Wie lässt sich eine solche Situation vermeiden?
Empfehlenswert ist immer die Vorverlagerung von Konflikten. Beispielsweise im Rahmen einer Mediation kann zunächst ein Konsens über Ziele und Interessen geschaffen werden.
Eine Mediation für alle Wohnungseigentümer und die Verwaltung als Vorbereitung für eine energetische Sanierung? Das dürfte in der Praxis Seltenheitswert haben. Welche niedrigschwelligen Möglichkeiten gibt es?
Sehr hilfreich ist, wenn als erster Schritt – beispielsweise im Rahmen eines Infoabends mit allen Betroffenen geklärt wird: Worüber sprechen wir? Was sind die Interessen der einzelnen? Für die Erarbeitung von Themen, die zu klären sind, sowie die Ermittlung von Interessen gibt es fundierte Methoden, in denen der Moderator des Infoabends geübt sein sollte. Ungeübten Moderatoren passiert es schnell, dass das Gespräch in einem Austausch über Positionen bleibt und die dahinter stehenden Interessen gar nicht besprochen werden. Wenn alle wissen, wo beim Schwächsten die finanzielle Grenze ist, können sie diese von vornherein einbeziehen. Wenn bekannt ist, dass mehrere Mitglieder der Gemeinschaft überzeugt sind, es gibt keinen Klimawandel, dann ist es wichtig, diese Haltung zu respektieren, auch wenn man sich damit vielleicht selbst überhaupt nicht identifizieren kann. Ein fundiertes Stimmungsbild schärft das Problembewusstsein. Gepaart mit gegenseitigem Respekt erleichtert es die Suche nach einer Lösung.
Der Umgang mit Konflikten in Eigentümerversammlungen verlangt von Hausverwaltungen ausgeprägte soziale Kompetenzen, diplomatisches Geschick und kommunikatives Know-how. Gerade wenn über umfangreiche Investitionen diskutiert wird, sind Emotionen im Spiel. Wie können sich Verwaltungsmitarbeiter wappnen?

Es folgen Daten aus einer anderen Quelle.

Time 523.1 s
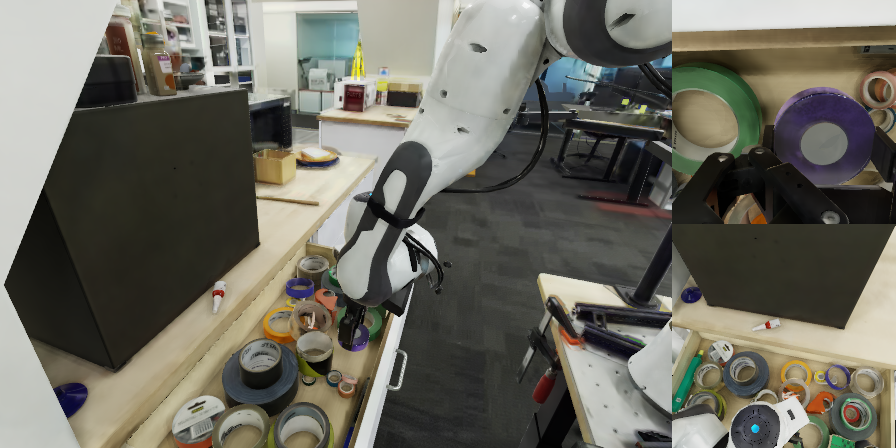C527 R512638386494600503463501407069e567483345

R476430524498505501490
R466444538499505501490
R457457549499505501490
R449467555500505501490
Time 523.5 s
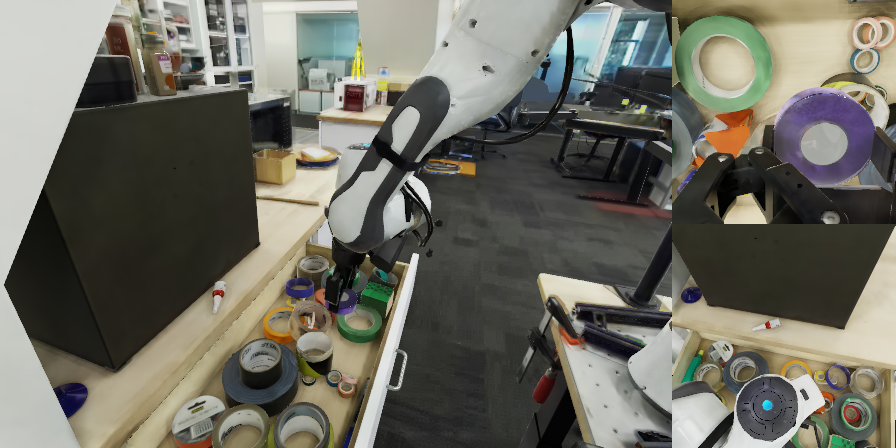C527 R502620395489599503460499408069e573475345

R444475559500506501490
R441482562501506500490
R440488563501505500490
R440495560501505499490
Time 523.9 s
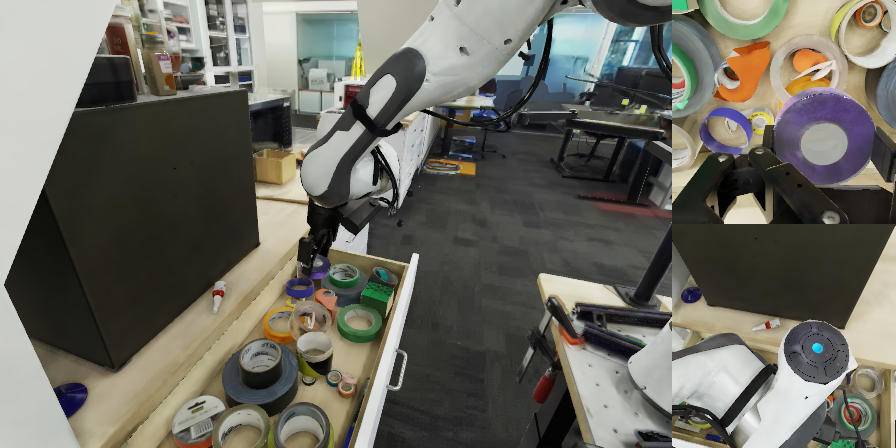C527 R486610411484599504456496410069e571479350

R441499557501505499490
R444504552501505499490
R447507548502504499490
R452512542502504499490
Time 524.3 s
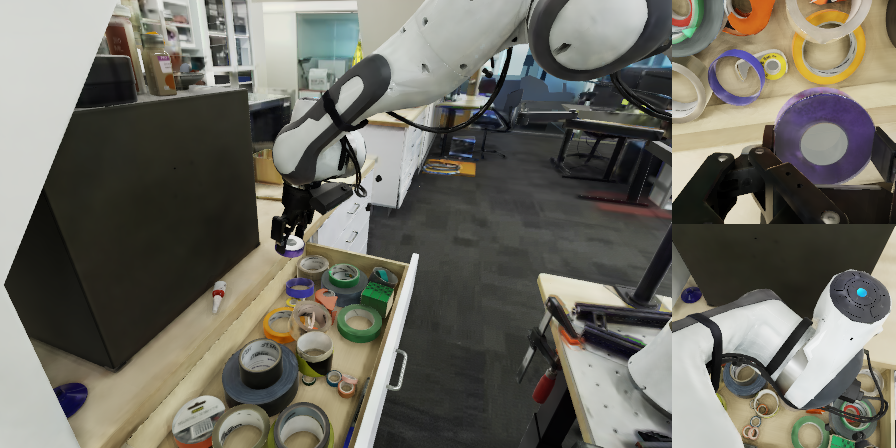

Es gibt die unterschiedlichsten Möglichkeiten. Natürlich kann man sich für einen konkreten Einzelfall coachen lassen. Andererseits haben WEG-Verwaltungen immer wieder mit ähnlichen Konstellationen zu tun. Insofern ist es durchaus eine Überlegung wert, sich durch Verhandlungs- oder Moderationstraining entsprechende Kompetenzen anzueignen. Denkbar ist auch, dass sich mehrere Verwaltungen zu einem gemeinsamen Workshop zusammentun. In größeren Unternehmen kann es sinnvoll sein, ein oder zwei Mitarbeiter gezielt in Verhandlungsführung zu schulen. Diese können dann bei Bedarf auch in Eigentümerversammlungen von Gemeinschaften hinzugezogen werden.
Sind Energieberater Ihrer Beobachtung nach ausreichend auf die Diskussionen in Eigentümerversammlungen vorbereitet?

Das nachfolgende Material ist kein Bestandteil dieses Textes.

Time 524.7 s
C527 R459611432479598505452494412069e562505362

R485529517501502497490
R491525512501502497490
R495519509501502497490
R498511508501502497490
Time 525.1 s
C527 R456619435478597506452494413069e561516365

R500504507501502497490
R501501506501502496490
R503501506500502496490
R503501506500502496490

Für viele Energieberatenden ist es schwierig, sich auf diese Situation einzustellen. Sie stellen zum Beispiel unterschiedliche technische Sanierungsmöglichkeiten vor und übersehen dabei, dass sie mit einer sehr sachlichen Herangehensweise in einem sehr emotionalen Kontext einen Konflikt auch unbeabsichtigt eskalieren können. Hinzu kommt: Genau wie diejenigen in der Gemeinschaft, die die Initiative für die Sanierung ergriffen haben, sind die Energieberatenden in der Regel überzeugt, das Richtige zu tun, eine Maßnahme anzustoßen, die allen guttut. Sie werden deshalb von vornherein als Teil der Pro-Fraktion wahrgenommen und werden deshalb von der Contra-Fraktion nicht als neutrale Experten wahrgenommen.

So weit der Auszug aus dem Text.